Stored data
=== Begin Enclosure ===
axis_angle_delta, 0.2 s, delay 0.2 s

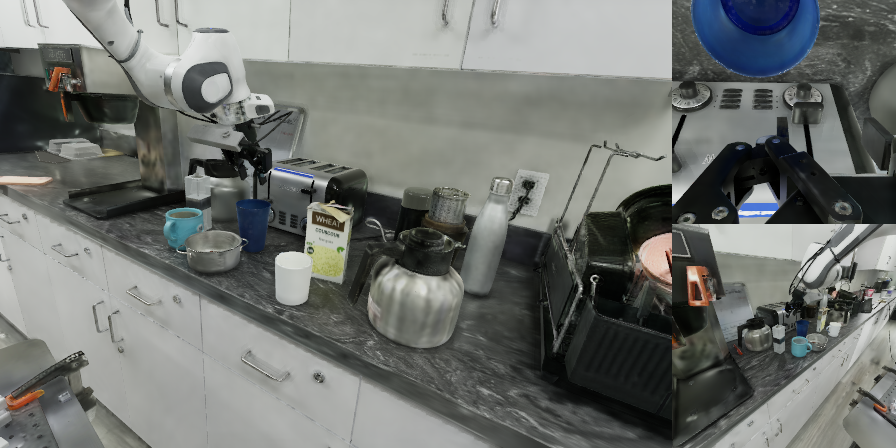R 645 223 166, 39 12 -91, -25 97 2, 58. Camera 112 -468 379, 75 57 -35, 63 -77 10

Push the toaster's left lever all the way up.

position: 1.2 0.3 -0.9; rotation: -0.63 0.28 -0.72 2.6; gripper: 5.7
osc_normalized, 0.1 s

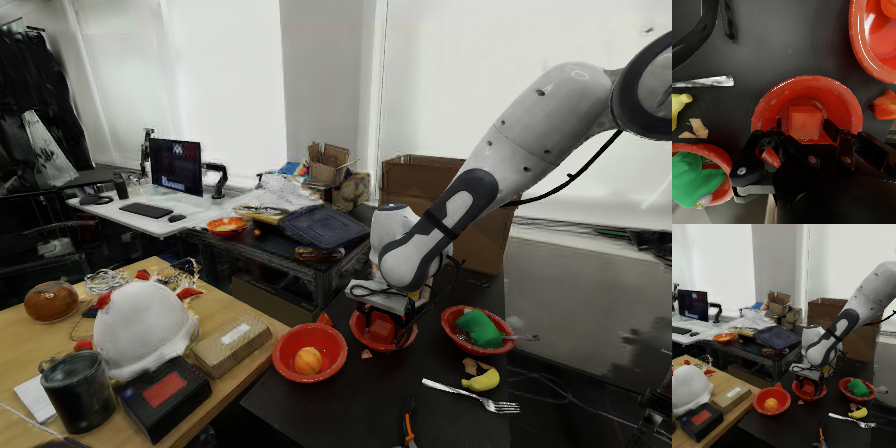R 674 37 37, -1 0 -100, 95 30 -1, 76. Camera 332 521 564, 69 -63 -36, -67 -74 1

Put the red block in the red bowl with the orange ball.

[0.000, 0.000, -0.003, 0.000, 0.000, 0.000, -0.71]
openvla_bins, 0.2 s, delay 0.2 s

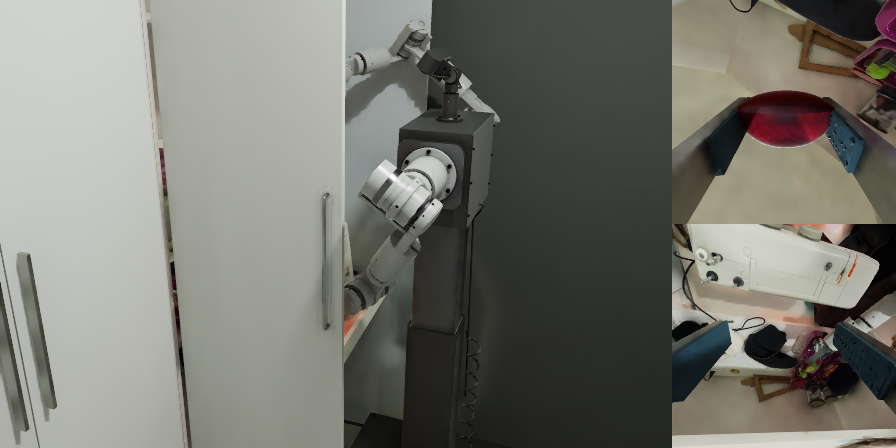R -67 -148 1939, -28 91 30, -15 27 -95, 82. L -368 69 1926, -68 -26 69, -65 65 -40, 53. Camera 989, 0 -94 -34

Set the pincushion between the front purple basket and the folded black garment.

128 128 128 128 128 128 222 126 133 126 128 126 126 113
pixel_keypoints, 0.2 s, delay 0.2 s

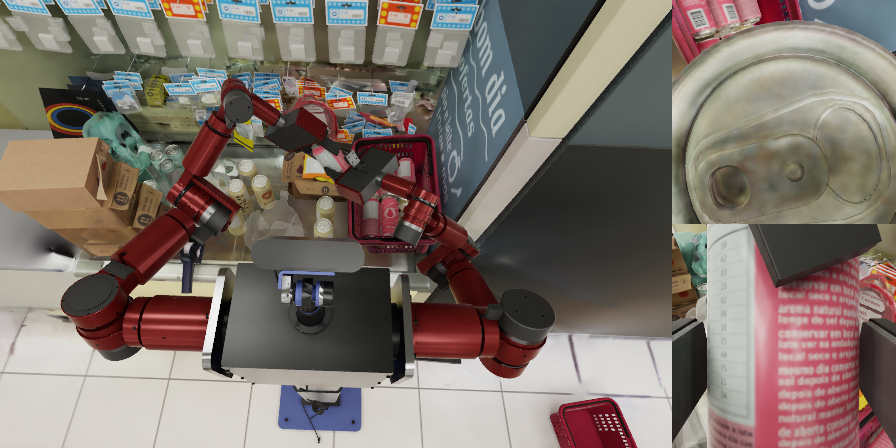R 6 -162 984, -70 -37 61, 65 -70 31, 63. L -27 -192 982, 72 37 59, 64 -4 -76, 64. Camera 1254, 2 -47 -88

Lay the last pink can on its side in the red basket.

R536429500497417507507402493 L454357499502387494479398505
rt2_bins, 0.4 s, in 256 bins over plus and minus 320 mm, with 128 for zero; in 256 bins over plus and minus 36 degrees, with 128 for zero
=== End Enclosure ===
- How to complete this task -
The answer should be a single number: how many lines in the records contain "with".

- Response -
2